Under the leaf litter

Could there be a more glorious name for a fungus than Scurfy Deceiver? The Powdery Piggyback comes a close second maybe, but how can you not have a soft spot for a mushroom that sounds like a ribald Elizabethan insult!

The world of mycology teems with the most evocative of monikers. From the fluorescent Lemon Disco to the cadaverous-looking Dead Man’s Fingers, from bright yellow Sulphur Knights to gelatinous Jelly Babies, shaggy Lion’s Mane to creamy White Saddles. Such is the poetry that goes on largely unnoticed on the forest floor.

Magic mushroom

Apparently it’s been a bumper autumn for the iconic scarlet capped white studded Fly Agaric, called thus for its historic use in luring and killing household flies. In medieval times, the red cap was broken into bowls of milk, attracting flies that would then be stupefied by the chemicals released.

These days the Fly Agaric is still used by herders in Northern Scandinavia to entice stray reindeer back to the herd. The toadstool’s potent mind-bending chemicals – which can lead to euphoria and out of body experiences in humans, as well as muscle spasms and coma – often causes the usually docile animal to leap and cavort about. Which might explain why the Fly Agaric is thought to be the inspiration for the myth of Father Christmas in his cherry red and white tunic flying through the sky accompanied by his reindeer.

In Alice’s Adventures In Wonderland, Alice meets a languid hookah-smoking caterpillar who tells her that the mushroom he is sat upon is the key to her weird and wonderful journey down the rabbit hole. Eating from one side causes her to shrink, eating from the other to shoot up into the sky.
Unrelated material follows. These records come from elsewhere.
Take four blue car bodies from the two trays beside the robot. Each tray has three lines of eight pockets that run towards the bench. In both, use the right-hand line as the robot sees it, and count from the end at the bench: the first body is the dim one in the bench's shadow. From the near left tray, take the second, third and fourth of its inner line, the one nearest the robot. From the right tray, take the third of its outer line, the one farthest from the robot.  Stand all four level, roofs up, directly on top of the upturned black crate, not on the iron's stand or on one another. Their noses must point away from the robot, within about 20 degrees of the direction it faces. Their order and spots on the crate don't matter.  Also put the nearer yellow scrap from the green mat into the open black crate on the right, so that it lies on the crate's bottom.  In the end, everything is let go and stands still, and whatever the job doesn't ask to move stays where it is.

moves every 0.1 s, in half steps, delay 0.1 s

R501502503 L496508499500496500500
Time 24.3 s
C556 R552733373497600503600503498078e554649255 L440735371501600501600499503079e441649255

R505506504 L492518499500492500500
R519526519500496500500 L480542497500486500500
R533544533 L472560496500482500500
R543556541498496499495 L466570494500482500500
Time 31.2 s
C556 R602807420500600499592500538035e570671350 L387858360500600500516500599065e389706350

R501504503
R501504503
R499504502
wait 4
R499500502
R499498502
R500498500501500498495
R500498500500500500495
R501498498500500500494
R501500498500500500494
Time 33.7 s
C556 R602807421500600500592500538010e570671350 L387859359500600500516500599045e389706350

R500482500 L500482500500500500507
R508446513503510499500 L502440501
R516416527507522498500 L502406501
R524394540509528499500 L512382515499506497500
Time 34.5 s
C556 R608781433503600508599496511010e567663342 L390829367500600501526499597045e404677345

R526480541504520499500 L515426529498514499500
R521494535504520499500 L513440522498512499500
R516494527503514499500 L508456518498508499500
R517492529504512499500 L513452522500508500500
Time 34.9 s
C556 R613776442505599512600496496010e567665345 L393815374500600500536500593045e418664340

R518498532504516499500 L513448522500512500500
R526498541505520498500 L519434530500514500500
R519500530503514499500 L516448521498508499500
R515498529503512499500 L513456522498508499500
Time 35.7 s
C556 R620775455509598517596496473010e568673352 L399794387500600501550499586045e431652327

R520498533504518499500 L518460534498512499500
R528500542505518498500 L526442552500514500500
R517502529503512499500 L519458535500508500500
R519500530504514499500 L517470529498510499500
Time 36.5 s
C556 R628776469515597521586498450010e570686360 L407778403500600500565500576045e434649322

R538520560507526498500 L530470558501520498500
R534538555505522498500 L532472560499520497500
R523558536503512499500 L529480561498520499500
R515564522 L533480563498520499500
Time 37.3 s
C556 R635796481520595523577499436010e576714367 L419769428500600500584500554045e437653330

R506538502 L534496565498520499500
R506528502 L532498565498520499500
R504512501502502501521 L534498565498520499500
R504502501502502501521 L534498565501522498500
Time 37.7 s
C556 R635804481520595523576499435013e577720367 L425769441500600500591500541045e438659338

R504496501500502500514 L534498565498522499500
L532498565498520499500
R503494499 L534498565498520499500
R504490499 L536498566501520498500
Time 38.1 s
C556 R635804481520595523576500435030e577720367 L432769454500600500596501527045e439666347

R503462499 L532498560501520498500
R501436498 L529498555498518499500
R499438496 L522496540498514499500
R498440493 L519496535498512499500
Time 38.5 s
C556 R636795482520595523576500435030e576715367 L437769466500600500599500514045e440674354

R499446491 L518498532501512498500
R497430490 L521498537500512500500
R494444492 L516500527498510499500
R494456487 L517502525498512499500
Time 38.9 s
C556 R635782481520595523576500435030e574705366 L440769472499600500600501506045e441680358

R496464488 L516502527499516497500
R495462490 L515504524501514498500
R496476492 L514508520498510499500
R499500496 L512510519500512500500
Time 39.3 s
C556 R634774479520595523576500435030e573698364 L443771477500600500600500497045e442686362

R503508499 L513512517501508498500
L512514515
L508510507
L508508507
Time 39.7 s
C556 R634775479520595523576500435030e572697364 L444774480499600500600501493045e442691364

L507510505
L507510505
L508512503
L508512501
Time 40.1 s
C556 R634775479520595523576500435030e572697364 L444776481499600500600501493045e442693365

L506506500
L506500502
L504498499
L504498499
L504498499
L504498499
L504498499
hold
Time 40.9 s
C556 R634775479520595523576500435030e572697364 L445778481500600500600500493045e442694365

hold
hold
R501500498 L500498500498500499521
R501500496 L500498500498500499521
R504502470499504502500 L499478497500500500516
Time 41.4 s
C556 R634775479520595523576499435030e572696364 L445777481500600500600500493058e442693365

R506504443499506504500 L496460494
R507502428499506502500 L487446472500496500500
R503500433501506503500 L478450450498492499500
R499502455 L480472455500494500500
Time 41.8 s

Author Lewis Carroll must have had one hell of a trip during the research phase of the book…

To forage or not to forage?

Unless you are supremely confident in your ability to identify edible fungi like Ceps, Chanterelles and Horn of Plenty – which through a glass half empty lens is also known as the Trompette de la Mort – then common sense suggests leaving well alone.

With the obligatory health and safety warning out of the way, it’s worth noting that foraging has become a heated issue again of late – London’s Royal Parks have imposed a picking ban on mushrooms and nuts, and advisory notices warning against gathering mushrooms are all over the New Forest.

The right to forage is actually set out in the Charter of the Forest, dating from 1217, so that if you are in a place where you are entitled to be, and which is not specifically protected, you can pick for personal consumption but not for commercial use.

Some people argue that picking wild mushrooms means that woods and forests are being ransacked, potentially meaning that animals depending on them for nutrients are going hungry. Certainly many species of tree depend on a biological partnership with fungi that help them to find minerals that they can’t gather alone. Others argue that a mushroom is effectively a fruit with each one producing millions of spores enabling them to reproduce and that you wouldn’t ban blackberry picking.

Whichever side of the argument you come down on, the fungal web plays a crucial role in helping to preserve life on earth. So if you go down to the woods today, keep an eye on any recently fallen branches for slivers of Yellow Brain, deliciously also known as Witches’ Butter – it looks exactly as you’d imagine both a yellow brain and witches’ butter to look!

Photo by Pixabay on Pexels.com

One Comment Add yours

  1. David says:

    Glyn tells me that in their part of the world foraging is an absolute no-no as fruit etc are the property of everyone and therefore no one has a greater right to harvest them than any other – and so they are left to rot. What a waste! (apart from fungi – that’s the best thing to do with them!)